The term code, as used above, may include software, firmware, and/or microcode, and may refer to programs, routines, functions, classes, data structures, and/or objects. The term shared processor circuit encompasses a single processor circuit that executes some or all code from multiple modules. The term group processor circuit encompasses a processor circuit that, in combination with additional processor circuits, executes some or all code from one or more modules. References to multiple processor circuits encompass multiple processor circuits on discrete dies, multiple processor circuits on a single die, multiple cores of a single processor circuit, multiple threads of a single processor circuit, or a combination of the above. The term shared memory circuit encompasses a single memory circuit that stores some or all code from multiple modules. The term group memory circuit encompasses a memory circuit that, in combination with additional memories, stores some or all code from one or more modules.
The term memory circuit is a subset of the term computer-readable medium. The term computer-readable medium, as used herein, does not encompass transitory electrical or electromagnetic signals propagating through a medium (such as on a carrier wave); the term computer-readable medium may therefore be considered tangible and non-transitory. Non-limiting examples of a non-transitory, tangible computer-readable medium are nonvolatile memory circuits (such as a flash memory circuit, an erasable programmable read-only memory circuit, or a mask read-only memory circuit), volatile memory circuits (such as a static random access memory circuit or a dynamic random access memory circuit), magnetic storage media (such as an analog or digital magnetic tape or a hard disk drive), and optical storage media (such as a CD, a DVD, or a Blu-ray Disc).
The apparatuses and methods described in this application may be partially or fully implemented by a special purpose computer created by configuring a general purpose computer to execute one or more particular functions embodied in computer programs. The functional blocks, flowchart components, and other elements described above serve as software specifications, which can be translated into the computer programs by the routine work of a skilled technician or programmer.
The computer programs include processor-executable instructions that are stored on at least one non-transitory, tangible computer-readable medium.
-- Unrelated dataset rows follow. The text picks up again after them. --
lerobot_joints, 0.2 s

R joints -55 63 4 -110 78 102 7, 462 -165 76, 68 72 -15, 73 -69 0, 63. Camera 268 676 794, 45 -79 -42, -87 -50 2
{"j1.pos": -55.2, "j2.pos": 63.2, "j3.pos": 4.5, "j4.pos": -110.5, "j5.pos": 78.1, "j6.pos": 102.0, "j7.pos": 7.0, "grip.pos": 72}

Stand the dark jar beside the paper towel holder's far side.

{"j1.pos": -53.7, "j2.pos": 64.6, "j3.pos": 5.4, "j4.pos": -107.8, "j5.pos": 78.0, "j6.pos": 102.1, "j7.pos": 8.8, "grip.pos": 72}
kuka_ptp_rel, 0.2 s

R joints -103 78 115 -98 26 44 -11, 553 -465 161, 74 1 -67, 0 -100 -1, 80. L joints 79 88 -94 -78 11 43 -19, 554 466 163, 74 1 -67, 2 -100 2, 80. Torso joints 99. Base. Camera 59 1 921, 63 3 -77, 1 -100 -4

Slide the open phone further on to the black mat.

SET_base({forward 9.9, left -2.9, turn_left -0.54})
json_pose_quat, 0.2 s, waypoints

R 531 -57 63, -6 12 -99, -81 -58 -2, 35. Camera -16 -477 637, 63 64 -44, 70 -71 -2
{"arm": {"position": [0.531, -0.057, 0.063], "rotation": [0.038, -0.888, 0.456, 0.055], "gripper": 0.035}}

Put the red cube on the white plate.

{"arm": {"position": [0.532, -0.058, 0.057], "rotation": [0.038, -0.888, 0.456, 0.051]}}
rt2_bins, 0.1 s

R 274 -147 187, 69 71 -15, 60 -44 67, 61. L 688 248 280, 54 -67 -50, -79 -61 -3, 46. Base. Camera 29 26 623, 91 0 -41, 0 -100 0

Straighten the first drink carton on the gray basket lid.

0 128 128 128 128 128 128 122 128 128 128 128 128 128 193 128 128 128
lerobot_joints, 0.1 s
The computer programs may also include or rely on stored data. The computer programs may encompass a basic input/output system (BIOS) that interacts with hardware of the special purpose computer, device drivers that interact with particular devices of the special purpose computer, one or more operating systems, user applications, background services, background applications, etc.
The computer programs may include: (i) descriptive text to be parsed, such as HTML (hypertext markup language), XML (extensible markup language), or JSON (JavaScript Object Notation) (ii) assembly code, (iii) object code generated from source code by a compiler, (iv) source code for execution by an interpreter, (v) source code for compilation and execution by a just-in-time compiler, etc. As examples only, source code may be written using syntax from languages including C, C++, C#, Objective-C, Swift, Haskell, Go, SQL, R, Lisp, Java®, Fortran, Perl, Pascal, Curl, OCaml, Javascript®, HTML5 (Hypertext Markup Language 5th revision), Ada, ASP (Active Server Pages), PHP (PHP: Hypertext Preprocessor), Scala, Eiffel, Smalltalk, Erlang, Ruby, Flash®, Visual Basic®, Lua, MATLAB, SIMULINK, and Python®.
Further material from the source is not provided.